The Reformation of Prophecy: Early Modern Interpretations of the Prophet & Old Testament

G. Sujin Pak, associate professor of the history of Christianity and vice dean of Academic Affairs at Duke Divinity School, has written a new book analyzing Protestant figures and movements of the Protestant reformations in light of their uses and interpretation of biblical prophecy.
The book, The Reformation of Prophecy: Early Modern Interpretations of the Prophet & Old Testament, was published by Oxford University Press in late June. In her analysis, Pak highlights the central connection between the Protestant reformers’ use of the prophet and biblical prophecy and their aim to promote Scripture's authority and clarity.
Pak explains how Protestant reformers found the prophet and biblical prophecy to be exceptionally effective for framing their reforming work under the authority of Scripture ̶ for the true prophet speaks the Word of God alone and calls the people, their worship, and their beliefs and practices back to the Word of God.

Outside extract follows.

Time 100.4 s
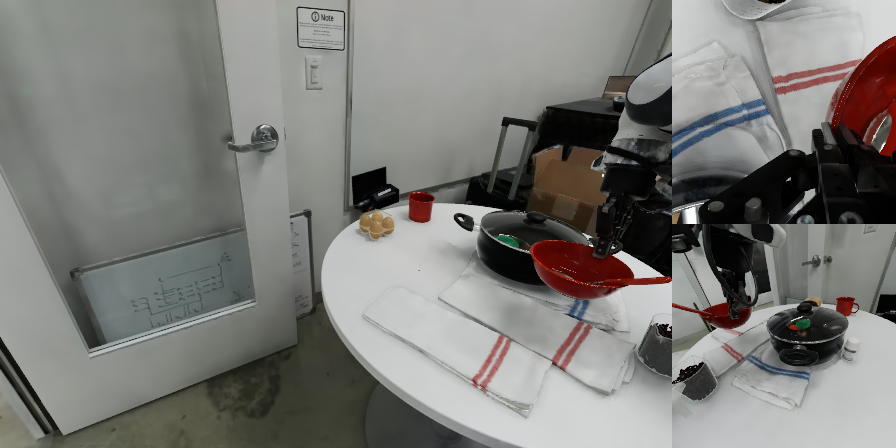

Using the prophet and biblical prophecy as a powerful lens through which to view many aspects of the reformers in the 16th and 17th centuries, Pak argues that these prophetic concepts served the substantial purposes of articulating a theology of the priesthood of all believers, a biblical model of the pastoral office, a biblical vision of the reform of worship, and biblical processes for discerning right interpretation of Scripture.

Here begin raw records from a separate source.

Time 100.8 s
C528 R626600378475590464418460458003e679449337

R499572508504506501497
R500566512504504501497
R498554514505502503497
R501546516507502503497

In the book, Pak demonstrates the ways in which understandings of the prophet and biblical prophecy contributed to the formation of distinct confessional identities. She then demonstrates the waning of explicit prophetic terminology, particularly among the next generation of Protestant leaders. Pak also shows that the Protestant reformers eventually concluded that the figure of the prophet carried with it as many problems as it did benefits, though they continued to give much time and attention to the exegesis of biblical prophetic writings.
Pak, who specializes in the history of Christianity in late medieval and early modern Europe, is also the author of The Judaizing Calvin, published in 2010 also by Oxford University Press.